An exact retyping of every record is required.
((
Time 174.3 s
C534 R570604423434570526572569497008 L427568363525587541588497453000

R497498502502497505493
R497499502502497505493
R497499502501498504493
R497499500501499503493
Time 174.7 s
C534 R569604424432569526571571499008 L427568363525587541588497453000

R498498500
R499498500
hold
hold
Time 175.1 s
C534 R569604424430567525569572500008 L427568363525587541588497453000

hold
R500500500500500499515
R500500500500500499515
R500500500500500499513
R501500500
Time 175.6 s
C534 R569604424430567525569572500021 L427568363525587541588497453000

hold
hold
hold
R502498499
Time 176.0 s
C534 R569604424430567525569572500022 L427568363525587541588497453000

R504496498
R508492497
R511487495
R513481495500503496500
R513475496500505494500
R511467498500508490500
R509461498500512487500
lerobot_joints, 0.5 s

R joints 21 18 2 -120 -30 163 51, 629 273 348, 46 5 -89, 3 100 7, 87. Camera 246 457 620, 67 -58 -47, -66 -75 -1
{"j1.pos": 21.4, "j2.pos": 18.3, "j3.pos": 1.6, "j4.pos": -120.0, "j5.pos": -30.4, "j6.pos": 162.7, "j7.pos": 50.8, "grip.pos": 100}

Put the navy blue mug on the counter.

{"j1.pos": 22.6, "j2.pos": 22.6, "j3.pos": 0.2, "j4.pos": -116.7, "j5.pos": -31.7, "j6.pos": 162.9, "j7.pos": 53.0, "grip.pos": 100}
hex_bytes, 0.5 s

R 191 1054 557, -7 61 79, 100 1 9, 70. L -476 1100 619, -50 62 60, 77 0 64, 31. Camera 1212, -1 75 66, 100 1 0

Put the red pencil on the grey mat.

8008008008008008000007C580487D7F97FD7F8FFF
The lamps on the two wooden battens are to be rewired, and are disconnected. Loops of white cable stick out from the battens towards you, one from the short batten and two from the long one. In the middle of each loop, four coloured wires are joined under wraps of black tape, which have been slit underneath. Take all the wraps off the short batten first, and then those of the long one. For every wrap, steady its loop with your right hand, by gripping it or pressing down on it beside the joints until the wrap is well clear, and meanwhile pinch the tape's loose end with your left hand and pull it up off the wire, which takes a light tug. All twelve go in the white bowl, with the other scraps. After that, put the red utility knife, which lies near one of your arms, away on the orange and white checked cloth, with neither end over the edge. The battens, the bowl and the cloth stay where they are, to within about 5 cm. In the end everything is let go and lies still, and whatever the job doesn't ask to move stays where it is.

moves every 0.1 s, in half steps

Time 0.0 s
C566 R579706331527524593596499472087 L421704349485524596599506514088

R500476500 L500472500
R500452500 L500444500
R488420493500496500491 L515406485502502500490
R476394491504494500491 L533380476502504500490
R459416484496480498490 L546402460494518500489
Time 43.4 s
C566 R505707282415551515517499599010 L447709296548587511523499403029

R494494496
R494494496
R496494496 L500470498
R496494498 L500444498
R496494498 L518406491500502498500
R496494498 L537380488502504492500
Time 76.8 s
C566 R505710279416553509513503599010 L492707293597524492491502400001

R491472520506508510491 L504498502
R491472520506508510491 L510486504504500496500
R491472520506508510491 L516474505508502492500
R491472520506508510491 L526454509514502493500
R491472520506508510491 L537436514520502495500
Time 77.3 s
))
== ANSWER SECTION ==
Time 174.3 s
C534 R570604423434570526572569497008 L427568363525587541588497453000

R497498502502497505493
R497499502502497505493
R497499502501498504493
R497499500501499503493
Time 174.7 s
C534 R569604424432569526571571499008 L427568363525587541588497453000

R498498500
R499498500
hold
hold
Time 175.1 s
C534 R569604424430567525569572500008 L427568363525587541588497453000

hold
R500500500500500499515
R500500500500500499515
R500500500500500499513
R501500500
Time 175.6 s
C534 R569604424430567525569572500021 L427568363525587541588497453000

hold
hold
hold
R502498499
Time 176.0 s
C534 R569604424430567525569572500022 L427568363525587541588497453000

R504496498
R508492497
R511487495
R513481495500503496500
R513475496500505494500
R511467498500508490500
R509461498500512487500
lerobot_joints, 0.5 s

R joints 21 18 2 -120 -30 163 51, 629 273 348, 46 5 -89, 3 100 7, 87. Camera 246 457 620, 67 -58 -47, -66 -75 -1
{"j1.pos": 21.4, "j2.pos": 18.3, "j3.pos": 1.6, "j4.pos": -120.0, "j5.pos": -30.4, "j6.pos": 162.7, "j7.pos": 50.8, "grip.pos": 100}

Put the navy blue mug on the counter.

{"j1.pos": 22.6, "j2.pos": 22.6, "j3.pos": 0.2, "j4.pos": -116.7, "j5.pos": -31.7, "j6.pos": 162.9, "j7.pos": 53.0, "grip.pos": 100}
hex_bytes, 0.5 s

R 191 1054 557, -7 61 79, 100 1 9, 70. L -476 1100 619, -50 62 60, 77 0 64, 31. Camera 1212, -1 75 66, 100 1 0

Put the red pencil on the grey mat.

8008008008008008000007C580487D7F97FD7F8FFF
The lamps on the two wooden battens are to be rewired, and are disconnected. Loops of white cable stick out from the battens towards you, one from the short batten and two from the long one. In the middle of each loop, four coloured wires are joined under wraps of black tape, which have been slit underneath. Take all the wraps off the short batten first, and then those of the long one. For every wrap, steady its loop with your right hand, by gripping it or pressing down on it beside the joints until the wrap is well clear, and meanwhile pinch the tape's loose end with your left hand and pull it up off the wire, which takes a light tug. All twelve go in the white bowl, with the other scraps. After that, put the red utility knife, which lies near one of your arms, away on the orange and white checked cloth, with neither end over the edge. The battens, the bowl and the cloth stay where they are, to within about 5 cm. In the end everything is let go and lies still, and whatever the job doesn't ask to move stays where it is.

moves every 0.1 s, in half steps

Time 0.0 s
C566 R579706331527524593596499472087 L421704349485524596599506514088

R500476500 L500472500
R500452500 L500444500
R488420493500496500491 L515406485502502500490
R476394491504494500491 L533380476502504500490
R459416484496480498490 L546402460494518500489
Time 43.4 s
C566 R505707282415551515517499599010 L447709296548587511523499403029

R494494496
R494494496
R496494496 L500470498
R496494498 L500444498
R496494498 L518406491500502498500
R496494498 L537380488502504492500
Time 76.8 s
C566 R505710279416553509513503599010 L492707293597524492491502400001

R491472520506508510491 L504498502
R491472520506508510491 L510486504504500496500
R491472520506508510491 L516474505508502492500
R491472520506508510491 L526454509514502493500
R491472520506508510491 L537436514520502495500
Time 77.3 s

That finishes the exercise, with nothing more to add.